Beser, Busra; Reis, Tugba; Berber, Merve Nur; Topaloglu, Edanur; Gungor, Esra; Kilic, Münevver Coruh; Duman, Sacide; Çelik, Özer; Kuran, Alican; Bayrakdar, Ibrahim Sevki.
Afiliación
  • Beser B; Department of Orthodontics, Faculty of Dentistry, Recep Tayyip Erdogan University, Rize, Turkey.
  • Reis T; Pedodontics, Private Practice, Trabzon, Turkey.
  • Berber MN; Department of Orthodontics, Faculty of Dentistry, Recep Tayyip Erdogan University, Rize, Turkey.
  • Topaloglu E; Department of Oral and Maxillofacial Radiology, Faculty of Dentistry, Inonu University, Malatya, Turkey.
  • Gungor E; Department of Pedodontics, Faculty of Dentistry, Inonu University, Malatya, Turkey.
  • Kilic MC; Department of Pedodontics, Faculty of Dentistry, Beykent University, Istanbul, Turkey.
  • Duman S; Department of Pedodontics, Faculty of Dentistry, Inonu University, Malatya, Turkey.
  • Çelik Ö; Department of Mathematics-Computer, Faculty of Science, Eskisehir Osmangazi University, Eskisehir, Turkey.
  • Kuran A; Department of Oral and Maxillofacial Radiology, Faculty of Dentistry, Kocaeli University, Izmit, Kocaeli, 41190, Turkey. alican.kuran@outlook.com.
  • Bayrakdar IS; Department of Oral and Maxillofacial Radiology, Faculty of Dentistry, Eskisehir Osmangazi University, Eskisehir, Turkey.
BMC Med Imaging ; 24(1): 172, 2024 Jul 11.
Article en En | MEDLINE | ID: mdl-38992601
ABSTRACT

OBJECTIVES:

In the interpretation of panoramic radiographs (PRs), the identification and numbering of teeth is an important part of the correct diagnosis. This study evaluates the effectiveness of YOLO-v5 in the automatic detection, segmentation, and numbering of deciduous and permanent teeth in mixed dentition pediatric patients based on PRs.

METHODS:

A total of 3854 mixed pediatric patients PRs were labelled for deciduous and permanent teeth using the CranioCatch labeling program.
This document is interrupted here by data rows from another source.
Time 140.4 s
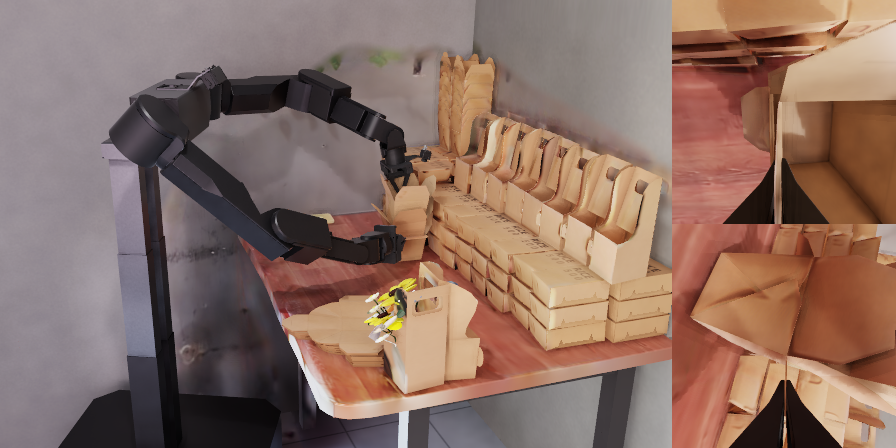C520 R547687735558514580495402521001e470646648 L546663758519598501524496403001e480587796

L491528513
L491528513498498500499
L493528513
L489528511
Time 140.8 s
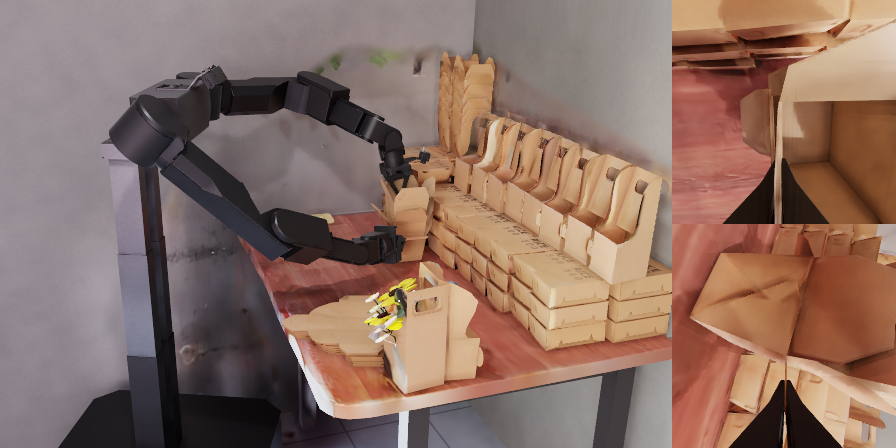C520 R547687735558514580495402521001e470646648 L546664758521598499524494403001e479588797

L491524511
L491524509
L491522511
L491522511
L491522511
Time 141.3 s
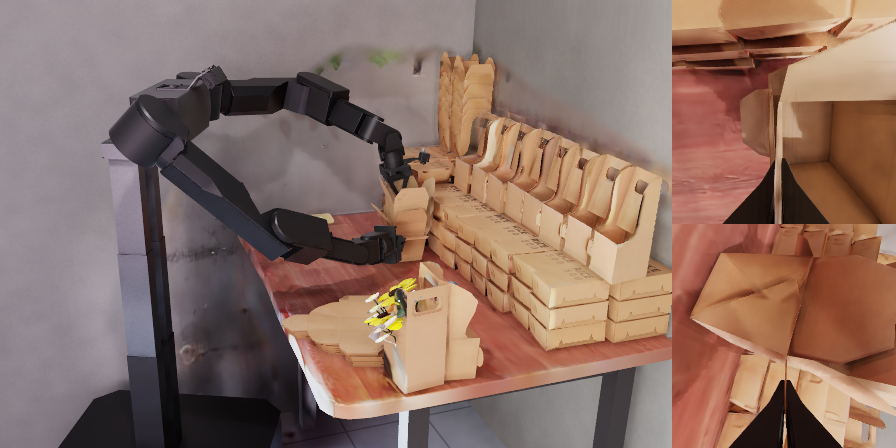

The dataset was divided into three subsets training (n = 3093, 80% of the total), validation (n = 387, 10% of the total) and test (n = 385, 10% of the total). An artificial intelligence (AI) algorithm using YOLO-v5 models were developed.

RESULTS:

The sensitivity, precision, F-1 score, and mean average precision-0.5 (mAP-0.5) values were 0.99, 0.99, 0.99, and 0.98 respectively, to teeth detection. The sensitivity, precision, F-1 score, and mAP-0.5 values were 0.98, 0.98, 0.98, and 0.98, respectively, to teeth segmentation.

CONCLUSIONS:

YOLO-v5 based models can have the potential to detect and enable the accurate segmentation of deciduous and permanent teeth using PRs of pediatric patients with mixed dentition.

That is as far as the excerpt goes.